Foi nesse momento que, diz a testemunha, Bruno Candé ter-se-á levantado para dizer: "Você não fala mais assim da minha mãe". Para o dono deste café, não há dúvidas de que se trataram de insultos racistas. A mulher de Marcos Rodrigues, Vânia Rodrigues, corrobora a informação e recorda um dos insultos que Bruno terá ouvido e que lhe confidenciou: "Fui à tua mãe e àquelas pretas de merda todas", terá dito o presumível homicida.

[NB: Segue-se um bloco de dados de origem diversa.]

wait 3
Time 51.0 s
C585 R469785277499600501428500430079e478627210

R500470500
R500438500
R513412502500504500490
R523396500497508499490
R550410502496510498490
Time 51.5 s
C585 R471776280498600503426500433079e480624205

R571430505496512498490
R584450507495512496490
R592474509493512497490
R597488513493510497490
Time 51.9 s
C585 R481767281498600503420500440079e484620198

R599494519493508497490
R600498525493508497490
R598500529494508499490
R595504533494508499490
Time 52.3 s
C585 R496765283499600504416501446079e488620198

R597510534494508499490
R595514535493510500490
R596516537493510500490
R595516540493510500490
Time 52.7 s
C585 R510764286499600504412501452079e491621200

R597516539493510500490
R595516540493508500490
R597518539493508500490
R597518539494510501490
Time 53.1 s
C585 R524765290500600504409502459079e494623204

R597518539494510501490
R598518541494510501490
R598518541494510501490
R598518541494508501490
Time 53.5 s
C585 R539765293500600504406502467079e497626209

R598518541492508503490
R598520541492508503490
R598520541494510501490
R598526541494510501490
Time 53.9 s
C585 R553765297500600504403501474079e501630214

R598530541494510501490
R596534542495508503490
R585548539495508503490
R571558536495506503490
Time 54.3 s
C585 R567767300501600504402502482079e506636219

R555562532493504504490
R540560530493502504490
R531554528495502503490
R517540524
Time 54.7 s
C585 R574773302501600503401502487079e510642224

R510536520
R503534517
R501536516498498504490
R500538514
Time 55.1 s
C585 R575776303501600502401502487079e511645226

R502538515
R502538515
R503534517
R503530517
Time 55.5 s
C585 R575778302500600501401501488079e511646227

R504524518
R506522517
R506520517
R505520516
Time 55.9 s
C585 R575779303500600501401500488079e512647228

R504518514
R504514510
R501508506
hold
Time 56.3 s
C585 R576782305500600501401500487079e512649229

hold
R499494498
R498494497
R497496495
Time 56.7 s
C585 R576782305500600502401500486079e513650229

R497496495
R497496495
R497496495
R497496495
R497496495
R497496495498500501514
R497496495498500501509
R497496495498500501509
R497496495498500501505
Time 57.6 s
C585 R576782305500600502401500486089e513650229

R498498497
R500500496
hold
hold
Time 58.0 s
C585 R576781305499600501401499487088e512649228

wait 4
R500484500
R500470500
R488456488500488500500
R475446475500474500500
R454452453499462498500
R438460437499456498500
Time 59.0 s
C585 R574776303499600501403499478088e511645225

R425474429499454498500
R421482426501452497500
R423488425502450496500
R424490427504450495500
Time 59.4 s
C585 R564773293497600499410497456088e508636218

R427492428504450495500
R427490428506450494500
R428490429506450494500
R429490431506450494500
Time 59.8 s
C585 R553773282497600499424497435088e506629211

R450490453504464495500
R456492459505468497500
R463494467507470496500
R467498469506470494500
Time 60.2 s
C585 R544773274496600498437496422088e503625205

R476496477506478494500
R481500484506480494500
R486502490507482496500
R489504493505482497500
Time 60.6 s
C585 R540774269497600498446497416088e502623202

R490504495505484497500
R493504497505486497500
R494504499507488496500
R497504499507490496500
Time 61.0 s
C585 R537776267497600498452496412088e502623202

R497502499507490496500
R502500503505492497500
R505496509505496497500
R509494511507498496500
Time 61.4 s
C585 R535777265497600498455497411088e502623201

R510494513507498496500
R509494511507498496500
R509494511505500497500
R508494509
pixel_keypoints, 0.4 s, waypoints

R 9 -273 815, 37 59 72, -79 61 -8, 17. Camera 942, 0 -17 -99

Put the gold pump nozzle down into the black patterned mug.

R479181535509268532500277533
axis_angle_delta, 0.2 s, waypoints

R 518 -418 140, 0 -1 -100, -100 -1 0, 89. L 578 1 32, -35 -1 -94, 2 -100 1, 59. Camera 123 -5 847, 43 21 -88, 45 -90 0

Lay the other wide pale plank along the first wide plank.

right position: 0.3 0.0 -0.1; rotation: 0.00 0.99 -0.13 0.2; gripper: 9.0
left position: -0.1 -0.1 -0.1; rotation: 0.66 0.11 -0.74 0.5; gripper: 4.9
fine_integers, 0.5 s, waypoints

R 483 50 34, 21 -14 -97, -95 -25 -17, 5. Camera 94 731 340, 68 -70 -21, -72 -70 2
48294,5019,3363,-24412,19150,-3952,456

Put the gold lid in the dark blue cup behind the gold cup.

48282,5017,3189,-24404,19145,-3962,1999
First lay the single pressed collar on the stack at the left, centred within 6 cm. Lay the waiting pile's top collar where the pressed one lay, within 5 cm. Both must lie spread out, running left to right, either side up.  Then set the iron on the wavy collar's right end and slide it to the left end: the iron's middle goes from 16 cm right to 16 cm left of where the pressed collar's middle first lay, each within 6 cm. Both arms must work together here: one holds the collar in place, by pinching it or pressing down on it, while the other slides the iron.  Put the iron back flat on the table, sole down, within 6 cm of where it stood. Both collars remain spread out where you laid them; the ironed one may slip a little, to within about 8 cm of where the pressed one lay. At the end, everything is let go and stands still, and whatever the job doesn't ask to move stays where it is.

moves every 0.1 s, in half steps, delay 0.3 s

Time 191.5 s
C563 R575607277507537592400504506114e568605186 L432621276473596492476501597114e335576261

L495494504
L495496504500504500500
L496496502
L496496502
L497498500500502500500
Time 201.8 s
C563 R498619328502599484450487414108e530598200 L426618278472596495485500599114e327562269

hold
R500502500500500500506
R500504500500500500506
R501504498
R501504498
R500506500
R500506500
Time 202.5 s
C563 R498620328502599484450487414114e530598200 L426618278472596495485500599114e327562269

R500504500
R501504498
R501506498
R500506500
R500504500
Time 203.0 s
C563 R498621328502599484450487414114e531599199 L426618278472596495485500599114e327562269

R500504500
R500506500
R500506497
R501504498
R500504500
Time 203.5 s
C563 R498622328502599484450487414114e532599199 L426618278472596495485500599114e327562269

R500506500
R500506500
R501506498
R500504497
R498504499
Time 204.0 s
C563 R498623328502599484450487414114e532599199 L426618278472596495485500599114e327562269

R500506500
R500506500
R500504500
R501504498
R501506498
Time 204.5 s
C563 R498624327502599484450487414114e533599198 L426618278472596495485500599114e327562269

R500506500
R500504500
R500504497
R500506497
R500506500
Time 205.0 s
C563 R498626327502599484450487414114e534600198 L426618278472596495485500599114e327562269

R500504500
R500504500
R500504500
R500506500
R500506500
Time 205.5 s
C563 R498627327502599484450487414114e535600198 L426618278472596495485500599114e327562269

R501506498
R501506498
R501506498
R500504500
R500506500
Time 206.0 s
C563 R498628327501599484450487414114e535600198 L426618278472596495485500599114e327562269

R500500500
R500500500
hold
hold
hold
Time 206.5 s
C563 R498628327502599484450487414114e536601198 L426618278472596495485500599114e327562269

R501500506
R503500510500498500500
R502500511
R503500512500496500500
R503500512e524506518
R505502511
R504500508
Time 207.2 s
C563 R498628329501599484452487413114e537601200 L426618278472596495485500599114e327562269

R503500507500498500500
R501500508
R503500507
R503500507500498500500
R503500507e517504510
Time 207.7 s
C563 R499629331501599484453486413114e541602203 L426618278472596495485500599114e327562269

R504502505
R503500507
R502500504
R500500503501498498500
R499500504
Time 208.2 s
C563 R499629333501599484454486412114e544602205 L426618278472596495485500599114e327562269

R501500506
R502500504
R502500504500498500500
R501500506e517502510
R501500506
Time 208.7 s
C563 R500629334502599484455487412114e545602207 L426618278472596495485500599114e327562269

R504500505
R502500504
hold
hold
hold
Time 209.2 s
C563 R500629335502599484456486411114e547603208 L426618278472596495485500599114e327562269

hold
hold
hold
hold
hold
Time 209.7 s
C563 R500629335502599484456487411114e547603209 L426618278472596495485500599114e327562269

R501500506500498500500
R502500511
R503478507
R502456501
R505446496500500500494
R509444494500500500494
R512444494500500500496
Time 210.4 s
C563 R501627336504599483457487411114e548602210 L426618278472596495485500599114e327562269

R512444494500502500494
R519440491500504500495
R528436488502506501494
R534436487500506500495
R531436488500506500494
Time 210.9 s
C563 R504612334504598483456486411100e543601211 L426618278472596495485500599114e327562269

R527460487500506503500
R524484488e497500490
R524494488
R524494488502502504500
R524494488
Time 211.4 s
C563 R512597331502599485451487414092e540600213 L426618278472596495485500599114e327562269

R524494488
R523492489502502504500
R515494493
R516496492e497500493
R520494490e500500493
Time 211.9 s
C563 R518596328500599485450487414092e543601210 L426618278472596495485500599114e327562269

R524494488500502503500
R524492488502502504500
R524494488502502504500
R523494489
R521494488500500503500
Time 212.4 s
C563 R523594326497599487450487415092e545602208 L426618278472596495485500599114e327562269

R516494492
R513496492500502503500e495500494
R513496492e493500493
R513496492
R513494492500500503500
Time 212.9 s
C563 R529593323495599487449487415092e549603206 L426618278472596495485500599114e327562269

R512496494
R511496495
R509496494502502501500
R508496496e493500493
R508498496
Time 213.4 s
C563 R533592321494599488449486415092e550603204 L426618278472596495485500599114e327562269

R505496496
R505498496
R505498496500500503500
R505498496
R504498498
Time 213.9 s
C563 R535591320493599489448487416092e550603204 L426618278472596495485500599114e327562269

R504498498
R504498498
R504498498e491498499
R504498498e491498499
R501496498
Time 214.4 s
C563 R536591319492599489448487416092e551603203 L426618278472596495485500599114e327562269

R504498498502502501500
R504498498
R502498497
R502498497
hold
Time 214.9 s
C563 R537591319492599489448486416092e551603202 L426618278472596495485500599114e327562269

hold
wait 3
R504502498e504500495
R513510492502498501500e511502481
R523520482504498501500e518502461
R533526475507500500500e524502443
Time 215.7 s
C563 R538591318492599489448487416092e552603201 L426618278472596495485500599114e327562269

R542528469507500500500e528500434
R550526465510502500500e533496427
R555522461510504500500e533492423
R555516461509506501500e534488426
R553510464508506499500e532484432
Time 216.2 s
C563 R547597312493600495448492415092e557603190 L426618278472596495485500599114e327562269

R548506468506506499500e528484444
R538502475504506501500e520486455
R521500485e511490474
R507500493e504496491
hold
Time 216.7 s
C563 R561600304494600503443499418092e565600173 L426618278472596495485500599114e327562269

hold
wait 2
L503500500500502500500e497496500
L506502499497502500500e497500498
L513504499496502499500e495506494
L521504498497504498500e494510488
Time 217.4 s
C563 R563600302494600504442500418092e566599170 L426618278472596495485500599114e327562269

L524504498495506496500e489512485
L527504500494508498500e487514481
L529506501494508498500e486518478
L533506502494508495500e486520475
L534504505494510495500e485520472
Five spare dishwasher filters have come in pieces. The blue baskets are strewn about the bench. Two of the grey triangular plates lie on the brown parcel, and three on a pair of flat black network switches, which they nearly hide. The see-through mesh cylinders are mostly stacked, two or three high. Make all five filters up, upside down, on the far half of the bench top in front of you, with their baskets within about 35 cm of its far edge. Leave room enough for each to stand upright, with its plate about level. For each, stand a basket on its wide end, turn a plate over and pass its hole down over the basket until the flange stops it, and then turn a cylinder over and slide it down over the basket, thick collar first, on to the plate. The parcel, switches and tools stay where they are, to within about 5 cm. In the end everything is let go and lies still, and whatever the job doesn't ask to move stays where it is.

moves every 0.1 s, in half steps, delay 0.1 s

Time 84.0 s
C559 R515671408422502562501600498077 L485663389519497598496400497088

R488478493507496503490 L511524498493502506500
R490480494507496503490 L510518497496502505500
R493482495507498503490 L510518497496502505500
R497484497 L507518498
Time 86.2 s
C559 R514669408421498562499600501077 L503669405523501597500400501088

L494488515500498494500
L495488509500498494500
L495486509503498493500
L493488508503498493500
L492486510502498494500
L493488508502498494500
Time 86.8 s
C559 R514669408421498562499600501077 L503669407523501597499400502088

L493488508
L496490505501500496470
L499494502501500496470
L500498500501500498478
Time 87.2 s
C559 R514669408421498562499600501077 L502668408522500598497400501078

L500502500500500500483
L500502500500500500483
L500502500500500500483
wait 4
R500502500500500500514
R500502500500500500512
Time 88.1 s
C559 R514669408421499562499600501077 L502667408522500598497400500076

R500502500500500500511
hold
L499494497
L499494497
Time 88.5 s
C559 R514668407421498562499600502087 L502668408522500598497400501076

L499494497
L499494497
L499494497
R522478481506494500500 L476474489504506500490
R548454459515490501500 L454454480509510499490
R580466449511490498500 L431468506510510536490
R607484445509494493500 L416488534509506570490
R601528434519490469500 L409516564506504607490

Mas a ameaça de morte foi feita nessa mesma quarta-feira. Quem o diz é Júlio Martins, que trabalha na ourivesaria localizada ao lado do café e do banco onde Bruno Candé foi brutalmente assassinado. Júlio terá ouvido uma discussão e o barulho da alteração terá sido o suficiente para o levar a sair da sua loja na tentativa de os separar.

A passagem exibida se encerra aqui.